When my grandmother was a child, one of the
tasks of a schoolgirl or boy was to memorize poems. She knew dozens of them
by heart. Today we tend to scoff at the idea of memorizing and reciting poems,
but there’s something nice about carrying certain poems, not just in your
pocket, but in your heart.
Mary Ann Hoberman’s collection of poetry
returns to the idea of memorizing poems. Still, even if that’s not your goal,
you’ll find that these poems are just right for reading aloud. Either way,
Hoberman has put together a strong collection. She has divided it into 11
sections:
- The Short of It
- One and All
- Beautiful Beasts
- Delicious Dishes
- It’s about Time
- Happiness Is
- Weather and Seasons
- Sad and Sorrowful
- Strange and Mysterious
- Poems from Storybooks
- The Long of It
I like that Hoberman’s topics provide for a pleasing
variety of poems. She also includes some suggestions for memorizing poems at
the end of the book, which is useful.
Hoberman is herself a noted children’s poet
and includes 13 of her own poems. The collection contains more than 120 poems
in all, which makes it a rich smorgasbord. Some of the poets included are Gwendolyn
Brooks, Margaret Wise Brown, Lewis Carroll, Emily Dickinson, Barbara Esbensen,
Kristine O’Connell George, Douglas Florian, Nikki Giovanni, Nikki Grimes, Lee
Bennett Hopkins, Langston Hughes, Bobbi Katz, Karla Kuskin, David McCord, Eve
Merriam, Walter Dean Myers, Jack Prelutsky, Christina Rossetti, Alice Schertle,
William Shakespeare, Shel Silverstein, Marilyn Singer, Gary Soto, Robert Louis
Stephenson, Judith Viorst, Nancy Willard, and Valerie Worth. (A complete list
appears on the back cover.) As you can see, Hoberman wisely draws on
contemporary poets as well as classic ones.
Michael Emberley's illustrations are light and loose, picking up themes and running with them. For example, on a spread about food featuring Carol Sandburg's "Soup," "My Father Owns a Butcher Shop" by Anonymous, and Walter de la Mare's "Miss T," Emberley shows us four characters eating at a diner counter and, in two cases, peering sideways at each other over newspapers with alarm and annoyance. Two of the characters are monsters of some kind. It's all very fun to look at! Many of the illustrations catch one aspect of a poem and leave other aspects for kids to imagine, which is nice.

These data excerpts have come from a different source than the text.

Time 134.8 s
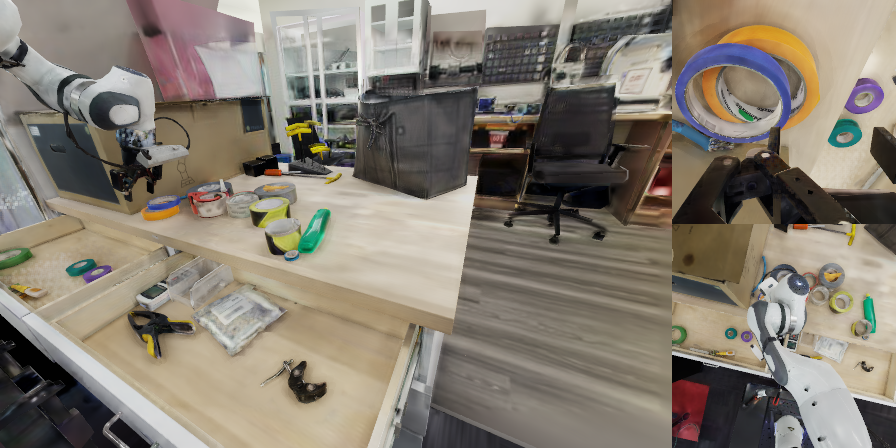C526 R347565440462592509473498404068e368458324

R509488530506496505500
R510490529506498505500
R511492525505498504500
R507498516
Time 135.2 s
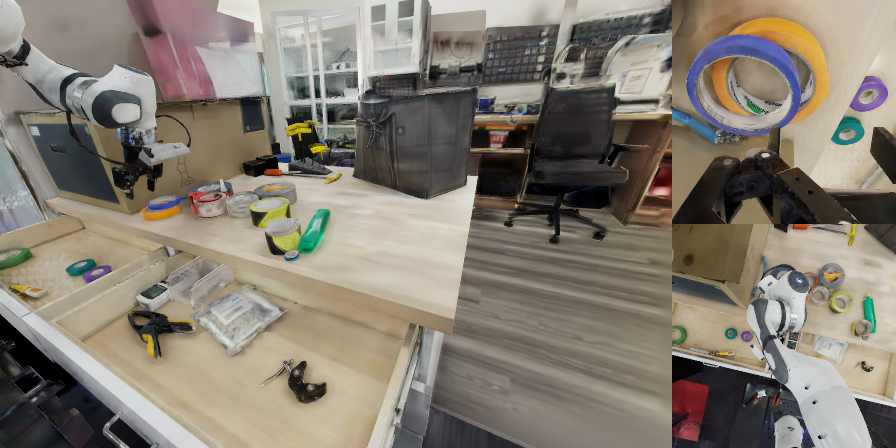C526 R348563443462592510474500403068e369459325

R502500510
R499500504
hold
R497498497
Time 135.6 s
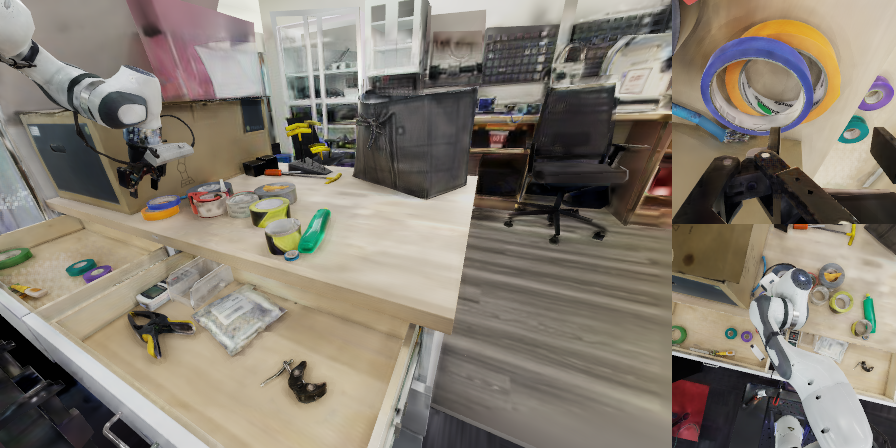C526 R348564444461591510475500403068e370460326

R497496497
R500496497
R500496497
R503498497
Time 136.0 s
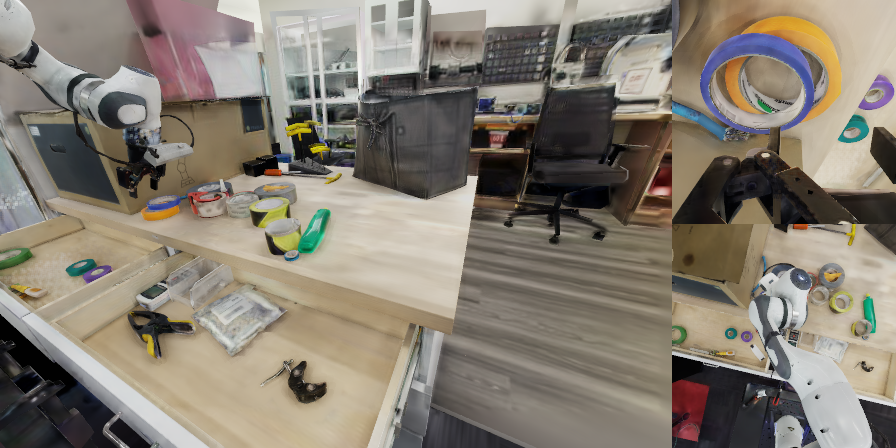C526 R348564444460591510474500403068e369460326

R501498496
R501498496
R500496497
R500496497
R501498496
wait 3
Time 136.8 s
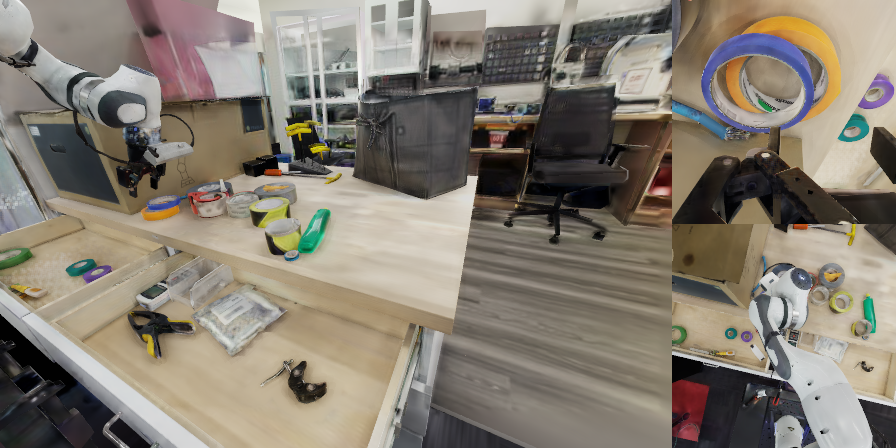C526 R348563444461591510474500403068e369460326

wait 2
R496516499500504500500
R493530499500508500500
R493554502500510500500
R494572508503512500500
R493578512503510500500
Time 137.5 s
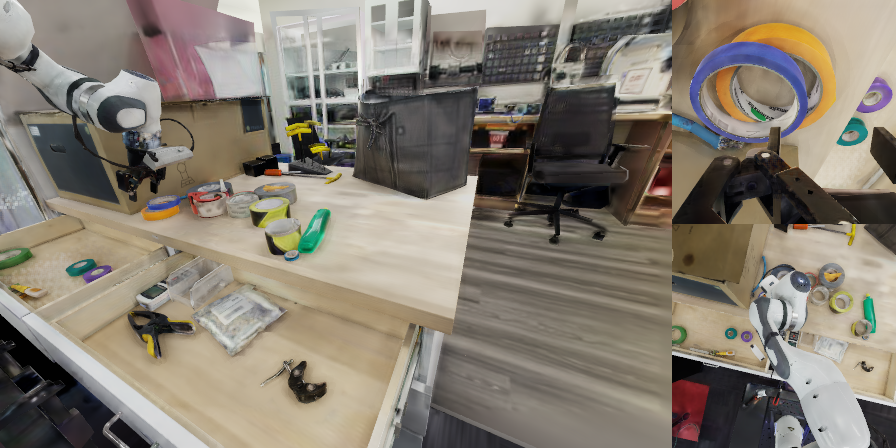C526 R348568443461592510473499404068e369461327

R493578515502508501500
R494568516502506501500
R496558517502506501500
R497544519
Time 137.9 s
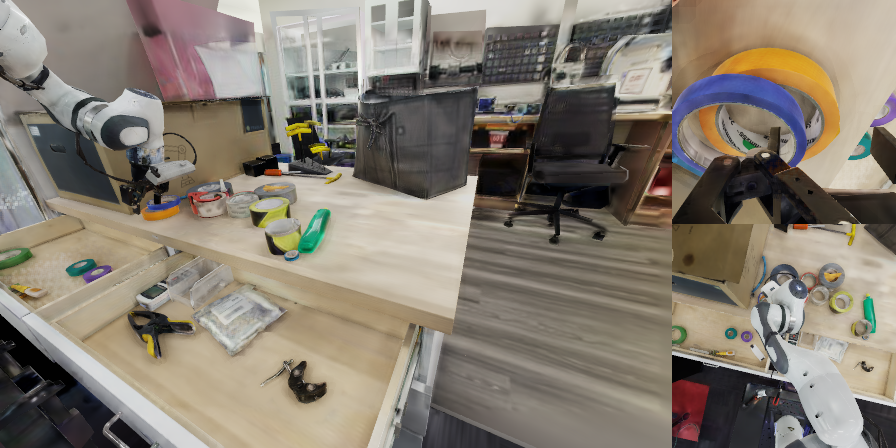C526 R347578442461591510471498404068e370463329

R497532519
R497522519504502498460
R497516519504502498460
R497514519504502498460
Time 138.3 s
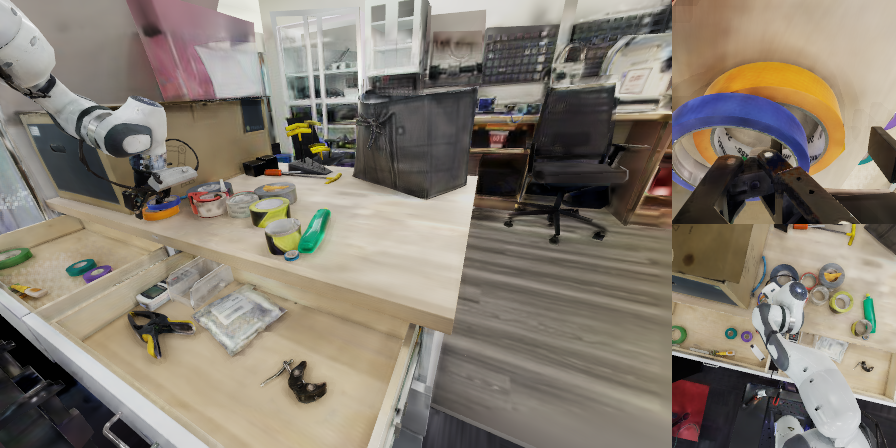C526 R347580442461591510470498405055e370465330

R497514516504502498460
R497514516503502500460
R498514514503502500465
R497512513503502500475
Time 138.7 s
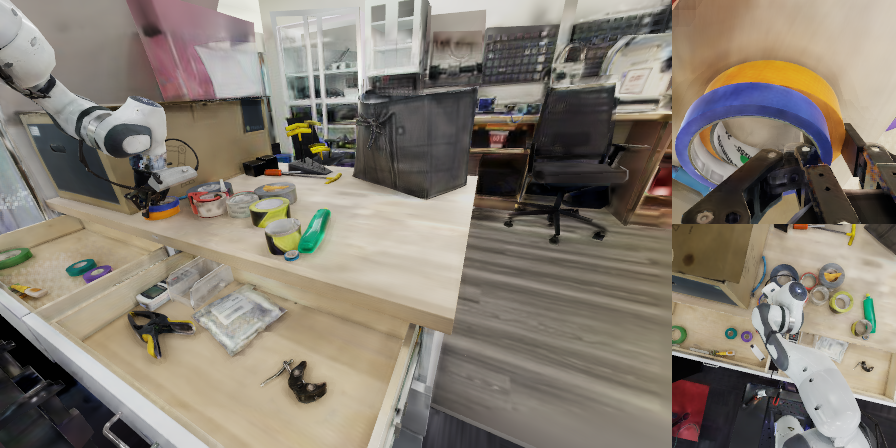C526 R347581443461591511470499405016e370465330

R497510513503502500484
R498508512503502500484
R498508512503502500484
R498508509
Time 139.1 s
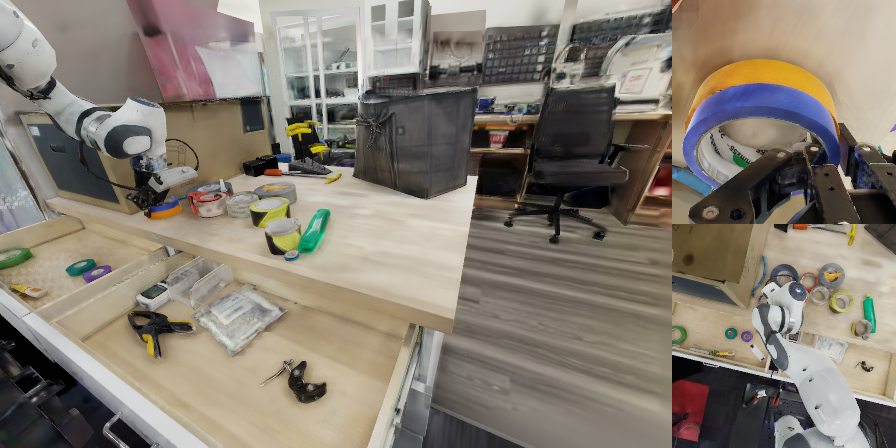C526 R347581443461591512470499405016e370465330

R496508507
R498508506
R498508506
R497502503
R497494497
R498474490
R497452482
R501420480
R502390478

While most of the poems are rhymed, the
editor does include some free verse and haiku. You will certainly find frequently
anthologized poems within these pages, but you will also find less familiar poems. Here are a
few of them:
Summer Grass
Summer grass aches and whispers.
It wants something; it calls and sings; it
pours
out wishes to the overhead stars.
The rain hears; the rain answers; the rain is
slow
coming; the rain wets the face of
the grass.
—Carl Sandburg
Old Man Ocean, how do you pound
Old Man Ocean, how do you pound
Smooth glass rough, rough stones round?
Time and the tide and
the wild waves rolling,
Night and the wind and
the long grey dawn.
Old Man Ocean, what do you tell,
What do you sing in the empty shell?
Fog and the storm and
the long bell tolling,
Bones in the deep and
the brave men gone.
—Russell Hoban
Of course, I really like atmospheric, shivery
poems like these two. Forget-Me-Nots gives us plenty of light and funny poems,
as well.
Tit for Tat
I often pass a gracious tree
Whose name I can’t identify,
But still I bow, in courtesy
It waves a bough, in kind reply.
I do not know your name, O tree
(Are you a hemlock or a pine?)
But why should that embarrass me?
Quite probably you don’t know
mine.
—Christopher Morley
I own a number of poetry collections, and my
concern is always for the overall quality of the poems. Forget-Me-Nots offers up a
high-quality selection of poems worth sharing with young people, whether you
encourage them to memorize the poems or just to listen to the magic of this
peculiar, satisfying, compact creative form. A cover sticker indicates that Mary Ann Hoberman was children's poet laureate for the Poetry Foundation from 2008 to 2010. I can certainly see why.